1st Edition

Playboy of the Western World

By J.M Synge Copyright 1990

    First published in 2004. In the stormy years before Ireland at last gained her independence a brilliant revival of Irish drama took place and culminated in the foundation of the Abbey Theatre in 1904. Of those who helped to create it—W.B.Yeats, Lady Gregory, the Fay brothers, and Miss Horniman—it was J.M. Synge as much as anyone who made the new Irish drama the force it quickly became in the theatres of the world. In his plays, as in his rich, tumbling comedy, The Playboy of the Western World, or in the tragedy of classic simplicity, Riders to the Sea, he succeeds more than any other dramatist in miraculously distilling the Irish spirit

    The Playboy of the Western World, Riders to the Sea

    Biography

    John Millington Synge (1871–1909) was probably the greatest of the dramatists associated with the Abbey Theatre, Dublin, during its heyday in the early years of this century. He was born near Dublin, the son of a barrister, and educated at Trinity College, Dublin.
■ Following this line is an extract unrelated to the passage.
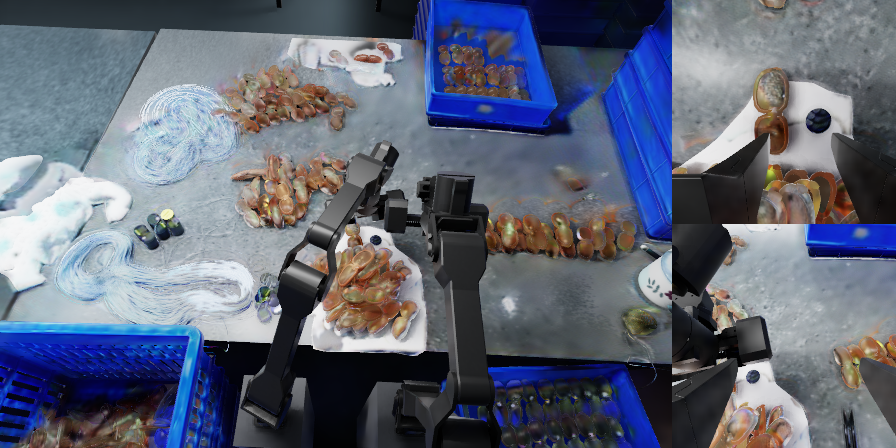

He first studied music, in Ireland and in Germany, and then turned to literary criticism in Paris. There he was discovered by W.B.Yeats, who persuaded him to write about Ireland and take part in the ‘Celtic renaissance’ movement. By living amongst the fishermen of the Aran Islands, and in other parts of Ireland, he absorbed Irish folklore, and gave it dramatic form and a rich verbal expression. The Playboy of the Western World and Riders to the Sea are his best-known plays, the first a three-act comedy of Irish character, the second a tragedy in one act. When the Playboy was first produced in Dublin it caused an uproar and the police had to be called in more than once. Patriots considered it ‘a slander on the fair name of Ireland’. But Synge was too truthful a dramatist to care about national feelings. His plays were drawn from life, and his own poetic imagination.